It’s hard, too, to avoid comparing Amok with Radiohead, given Yorke’s distinctive voice and talent for an unusual tune, both of which remain central to his new project.

Here, however, he immerses himself fully in the glitchy electronica that’s inspired him since working on Kid A. Though there are traits familiar from recent ‘head albums – The King of Limbs’ Feral, for instance – Amok has its own restless, simultaneously sophisticated and gauche personality.

In fact, it displays the same twitchy rhythms and occasionally genial sincerity that Yorke displays with his onstage dancing.

Built from three days of studio jamming around existing laptop sketches, its intent is to lend electronica a sense of songcraft, to create a world where digital and analogue blur, and frequently it succeeds.

Yorke’s ghostly falsetto traces an easily followed line through the agitated percussion and nebulous textures of Before Your Very Eyes and Unless, while Stuck Together Pieces’ defining features are a rolling bassline and rippling guitar that drift amidst the muted clatter of programmed beats.

Judge, Jury and Executioner, meanwhile, buries acoustic guitars in a cloudy chorus of incorporeal vocals, its slightness deceptive thanks to a weirdly infectious melody, and there’s a sense of claustrophobia inherent in Ingenue’s befuddled atmosphere and oddly tropical backdrop.

But the more one delves into Amok’s spasmodic content the more one perceives the characteristics that make Radiohead so special: the unexpected breakdown, the unforeseen musical diversion.

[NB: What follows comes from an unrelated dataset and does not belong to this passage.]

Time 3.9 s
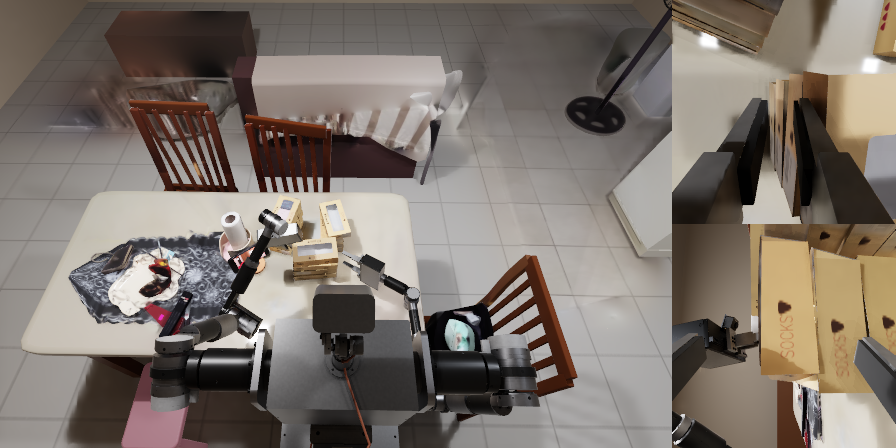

Here, though, divorced from Yorke’s other band’s familiar expressive delivery, their genesis as abstract ideas generated in solitude is occasionally too conspicuous.

Nonetheless, while Amok – like The Eraser – is unlikely to arouse the same passions as, for instance, In Rainbows, it’s an often fulfilling and fascinating indulgence. Yorke remains consistently inventive, whatever company he keeps.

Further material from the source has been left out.